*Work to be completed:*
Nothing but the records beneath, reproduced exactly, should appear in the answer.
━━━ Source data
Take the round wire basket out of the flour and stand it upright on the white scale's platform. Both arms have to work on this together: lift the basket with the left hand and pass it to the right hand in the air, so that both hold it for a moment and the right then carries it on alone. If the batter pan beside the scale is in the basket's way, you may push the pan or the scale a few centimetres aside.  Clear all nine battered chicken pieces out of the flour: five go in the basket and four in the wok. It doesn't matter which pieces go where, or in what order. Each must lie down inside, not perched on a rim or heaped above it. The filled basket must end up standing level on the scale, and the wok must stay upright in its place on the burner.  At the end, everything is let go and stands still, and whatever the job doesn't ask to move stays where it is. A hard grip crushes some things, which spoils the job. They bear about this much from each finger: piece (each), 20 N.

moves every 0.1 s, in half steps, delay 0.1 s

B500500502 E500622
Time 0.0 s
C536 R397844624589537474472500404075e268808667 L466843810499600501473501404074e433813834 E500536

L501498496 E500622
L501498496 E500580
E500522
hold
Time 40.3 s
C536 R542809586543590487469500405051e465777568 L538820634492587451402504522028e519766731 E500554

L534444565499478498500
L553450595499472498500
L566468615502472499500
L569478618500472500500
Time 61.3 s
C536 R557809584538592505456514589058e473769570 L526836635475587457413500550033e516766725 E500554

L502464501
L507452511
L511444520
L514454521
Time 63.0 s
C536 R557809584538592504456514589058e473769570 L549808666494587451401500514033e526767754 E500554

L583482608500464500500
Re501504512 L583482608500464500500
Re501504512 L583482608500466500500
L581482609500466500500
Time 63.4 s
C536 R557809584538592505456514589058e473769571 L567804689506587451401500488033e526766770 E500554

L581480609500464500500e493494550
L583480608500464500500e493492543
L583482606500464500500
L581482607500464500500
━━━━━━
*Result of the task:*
Take the round wire basket out of the flour and stand it upright on the white scale's platform. Both arms have to work on this together: lift the basket with the left hand and pass it to the right hand in the air, so that both hold it for a moment and the right then carries it on alone. If the batter pan beside the scale is in the basket's way, you may push the pan or the scale a few centimetres aside.  Clear all nine battered chicken pieces out of the flour: five go in the basket and four in the wok. It doesn't matter which pieces go where, or in what order. Each must lie down inside, not perched on a rim or heaped above it. The filled basket must end up standing level on the scale, and the wok must stay upright in its place on the burner.  At the end, everything is let go and stands still, and whatever the job doesn't ask to move stays where it is. A hard grip crushes some things, which spoils the job. They bear about this much from each finger: piece (each), 20 N.

moves every 0.1 s, in half steps, delay 0.1 s

B500500502 E500622
Time 0.0 s
C536 R397844624589537474472500404075e268808667 L466843810499600501473501404074e433813834 E500536

L501498496 E500622
L501498496 E500580
E500522
hold
Time 40.3 s
C536 R542809586543590487469500405051e465777568 L538820634492587451402504522028e519766731 E500554

L534444565499478498500
L553450595499472498500
L566468615502472499500
L569478618500472500500
Time 61.3 s
C536 R557809584538592505456514589058e473769570 L526836635475587457413500550033e516766725 E500554

L502464501
L507452511
L511444520
L514454521
Time 63.0 s
C536 R557809584538592504456514589058e473769570 L549808666494587451401500514033e526767754 E500554

L583482608500464500500
Re501504512 L583482608500464500500
Re501504512 L583482608500466500500
L581482609500466500500
Time 63.4 s
C536 R557809584538592505456514589058e473769571 L567804689506587451401500488033e526766770 E500554

L581480609500464500500e493494550
L583480608500464500500e493492543
L583482606500464500500
L581482607500464500500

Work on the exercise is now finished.